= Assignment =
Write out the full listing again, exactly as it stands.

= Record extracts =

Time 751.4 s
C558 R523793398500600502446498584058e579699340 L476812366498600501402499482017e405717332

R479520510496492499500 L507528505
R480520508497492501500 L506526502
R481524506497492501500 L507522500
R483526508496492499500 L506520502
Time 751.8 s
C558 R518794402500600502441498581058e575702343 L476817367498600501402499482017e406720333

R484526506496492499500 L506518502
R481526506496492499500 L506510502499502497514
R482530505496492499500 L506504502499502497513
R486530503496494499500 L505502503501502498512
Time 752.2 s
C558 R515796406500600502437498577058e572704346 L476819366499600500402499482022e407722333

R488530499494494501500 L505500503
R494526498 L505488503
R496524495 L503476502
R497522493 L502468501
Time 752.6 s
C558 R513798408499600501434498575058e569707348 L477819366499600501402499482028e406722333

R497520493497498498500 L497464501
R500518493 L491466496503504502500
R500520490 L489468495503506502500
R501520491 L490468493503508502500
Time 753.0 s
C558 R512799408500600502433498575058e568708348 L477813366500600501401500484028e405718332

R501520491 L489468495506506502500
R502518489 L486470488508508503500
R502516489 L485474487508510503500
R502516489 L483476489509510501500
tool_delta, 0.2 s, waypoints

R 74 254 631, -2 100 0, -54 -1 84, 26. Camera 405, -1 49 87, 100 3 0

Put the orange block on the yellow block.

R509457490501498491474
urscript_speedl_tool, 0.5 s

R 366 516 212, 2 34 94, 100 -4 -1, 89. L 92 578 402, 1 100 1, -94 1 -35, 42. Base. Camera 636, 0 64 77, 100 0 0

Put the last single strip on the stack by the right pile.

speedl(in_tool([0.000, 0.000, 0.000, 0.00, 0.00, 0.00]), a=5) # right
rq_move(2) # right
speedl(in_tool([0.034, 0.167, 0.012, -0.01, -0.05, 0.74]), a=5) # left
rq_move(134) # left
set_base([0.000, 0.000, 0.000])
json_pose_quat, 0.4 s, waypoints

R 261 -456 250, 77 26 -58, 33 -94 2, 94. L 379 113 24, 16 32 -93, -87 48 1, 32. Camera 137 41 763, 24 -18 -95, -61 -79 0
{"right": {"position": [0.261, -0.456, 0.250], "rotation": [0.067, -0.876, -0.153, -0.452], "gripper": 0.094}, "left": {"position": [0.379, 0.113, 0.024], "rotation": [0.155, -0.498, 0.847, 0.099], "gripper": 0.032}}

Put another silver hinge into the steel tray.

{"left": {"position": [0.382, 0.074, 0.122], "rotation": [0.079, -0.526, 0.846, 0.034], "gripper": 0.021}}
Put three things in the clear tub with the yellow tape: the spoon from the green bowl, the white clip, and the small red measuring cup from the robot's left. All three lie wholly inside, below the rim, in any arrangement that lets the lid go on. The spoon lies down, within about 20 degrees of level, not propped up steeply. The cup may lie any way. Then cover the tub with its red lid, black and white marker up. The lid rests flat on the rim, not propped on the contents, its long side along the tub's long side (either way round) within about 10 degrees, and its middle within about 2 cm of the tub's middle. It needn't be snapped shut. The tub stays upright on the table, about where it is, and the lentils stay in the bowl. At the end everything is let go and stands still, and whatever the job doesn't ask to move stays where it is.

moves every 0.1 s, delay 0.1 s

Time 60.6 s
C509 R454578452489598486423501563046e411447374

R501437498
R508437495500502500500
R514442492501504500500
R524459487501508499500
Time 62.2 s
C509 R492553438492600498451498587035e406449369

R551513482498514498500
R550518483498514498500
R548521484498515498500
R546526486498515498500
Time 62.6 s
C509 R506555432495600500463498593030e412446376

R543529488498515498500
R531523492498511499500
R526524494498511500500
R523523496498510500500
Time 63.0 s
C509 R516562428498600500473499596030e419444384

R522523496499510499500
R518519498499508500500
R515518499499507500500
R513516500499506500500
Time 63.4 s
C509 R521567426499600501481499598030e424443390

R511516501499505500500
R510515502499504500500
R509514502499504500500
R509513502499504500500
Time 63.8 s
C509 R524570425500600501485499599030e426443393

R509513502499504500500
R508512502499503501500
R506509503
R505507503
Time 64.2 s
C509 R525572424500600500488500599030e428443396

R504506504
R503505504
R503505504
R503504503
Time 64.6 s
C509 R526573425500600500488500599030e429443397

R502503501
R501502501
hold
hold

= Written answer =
Time 751.4 s
C558 R523793398500600502446498584058e579699340 L476812366498600501402499482017e405717332

R479520510496492499500 L507528505
R480520508497492501500 L506526502
R481524506497492501500 L507522500
R483526508496492499500 L506520502
Time 751.8 s
C558 R518794402500600502441498581058e575702343 L476817367498600501402499482017e406720333

R484526506496492499500 L506518502
R481526506496492499500 L506510502499502497514
R482530505496492499500 L506504502499502497513
R486530503496494499500 L505502503501502498512
Time 752.2 s
C558 R515796406500600502437498577058e572704346 L476819366499600500402499482022e407722333

R488530499494494501500 L505500503
R494526498 L505488503
R496524495 L503476502
R497522493 L502468501
Time 752.6 s
C558 R513798408499600501434498575058e569707348 L477819366499600501402499482028e406722333

R497520493497498498500 L497464501
R500518493 L491466496503504502500
R500520490 L489468495503506502500
R501520491 L490468493503508502500
Time 753.0 s
C558 R512799408500600502433498575058e568708348 L477813366500600501401500484028e405718332

R501520491 L489468495506506502500
R502518489 L486470488508508503500
R502516489 L485474487508510503500
R502516489 L483476489509510501500
tool_delta, 0.2 s, waypoints

R 74 254 631, -2 100 0, -54 -1 84, 26. Camera 405, -1 49 87, 100 3 0

Put the orange block on the yellow block.

R509457490501498491474
urscript_speedl_tool, 0.5 s

R 366 516 212, 2 34 94, 100 -4 -1, 89. L 92 578 402, 1 100 1, -94 1 -35, 42. Base. Camera 636, 0 64 77, 100 0 0

Put the last single strip on the stack by the right pile.

speedl(in_tool([0.000, 0.000, 0.000, 0.00, 0.00, 0.00]), a=5) # right
rq_move(2) # right
speedl(in_tool([0.034, 0.167, 0.012, -0.01, -0.05, 0.74]), a=5) # left
rq_move(134) # left
set_base([0.000, 0.000, 0.000])
json_pose_quat, 0.4 s, waypoints

R 261 -456 250, 77 26 -58, 33 -94 2, 94. L 379 113 24, 16 32 -93, -87 48 1, 32. Camera 137 41 763, 24 -18 -95, -61 -79 0
{"right": {"position": [0.261, -0.456, 0.250], "rotation": [0.067, -0.876, -0.153, -0.452], "gripper": 0.094}, "left": {"position": [0.379, 0.113, 0.024], "rotation": [0.155, -0.498, 0.847, 0.099], "gripper": 0.032}}

Put another silver hinge into the steel tray.

{"left": {"position": [0.382, 0.074, 0.122], "rotation": [0.079, -0.526, 0.846, 0.034], "gripper": 0.021}}
Put three things in the clear tub with the yellow tape: the spoon from the green bowl, the white clip, and the small red measuring cup from the robot's left. All three lie wholly inside, below the rim, in any arrangement that lets the lid go on. The spoon lies down, within about 20 degrees of level, not propped up steeply. The cup may lie any way. Then cover the tub with its red lid, black and white marker up. The lid rests flat on the rim, not propped on the contents, its long side along the tub's long side (either way round) within about 10 degrees, and its middle within about 2 cm of the tub's middle. It needn't be snapped shut. The tub stays upright on the table, about where it is, and the lentils stay in the bowl. At the end everything is let go and stands still, and whatever the job doesn't ask to move stays where it is.

moves every 0.1 s, delay 0.1 s

Time 60.6 s
C509 R454578452489598486423501563046e411447374

R501437498
R508437495500502500500
R514442492501504500500
R524459487501508499500
Time 62.2 s
C509 R492553438492600498451498587035e406449369

R551513482498514498500
R550518483498514498500
R548521484498515498500
R546526486498515498500
Time 62.6 s
C509 R506555432495600500463498593030e412446376

R543529488498515498500
R531523492498511499500
R526524494498511500500
R523523496498510500500
Time 63.0 s
C509 R516562428498600500473499596030e419444384

R522523496499510499500
R518519498499508500500
R515518499499507500500
R513516500499506500500
Time 63.4 s
C509 R521567426499600501481499598030e424443390

R511516501499505500500
R510515502499504500500
R509514502499504500500
R509513502499504500500
Time 63.8 s
C509 R524570425500600501485499599030e426443393

R509513502499504500500
R508512502499503501500
R506509503
R505507503
Time 64.2 s
C509 R525572424500600500488500599030e428443396

R504506504
R503505504
R503505504
R503504503
Time 64.6 s
C509 R526573425500600500488500599030e429443397

R502503501
R501502501
hold
hold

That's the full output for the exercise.